Я демонстративно взял ведро под раковиной, решительно подошел к столу и сгреб все бутерброды и салат в мусорку.
– Ничего себе восстание пупсиков, – отметила мама, а потом, как бы извиняясь, сказала мужику: – Не обращай внимания, небольшой бунт на корабле.
Я хлопнул дверью своей комнаты и упал на кровать. Не покидало чувство, что я веду себя как истеричная девчонка, но что мне делать? Устраивать скандал еще более не по-мужски.
Я лежал один в темноте и долго не мог сомкнуть глаз.
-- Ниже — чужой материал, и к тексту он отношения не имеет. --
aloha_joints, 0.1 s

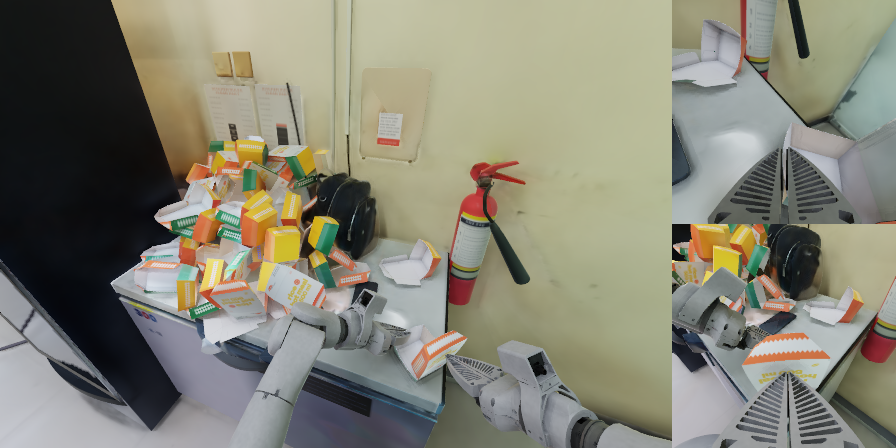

Во-первых, не верилось, что мать так легко забыла все, что с ней было совсем еще недавно: ревность, побои и совершенно дикие условия жизни в полной зависимости от другого человека; во-вторых, не верилось, что я ничего не сказал сейчас. Снова ничего не сказал и ничего не сделал. Как тогда. Но имею ли я право приказывать ей? Устроить скандал, выгнать этого человека, поставить ее перед выбором: или он, или я?
Черной дырой разрасталась в груди тревога. В нашем доме снова не пойми кто.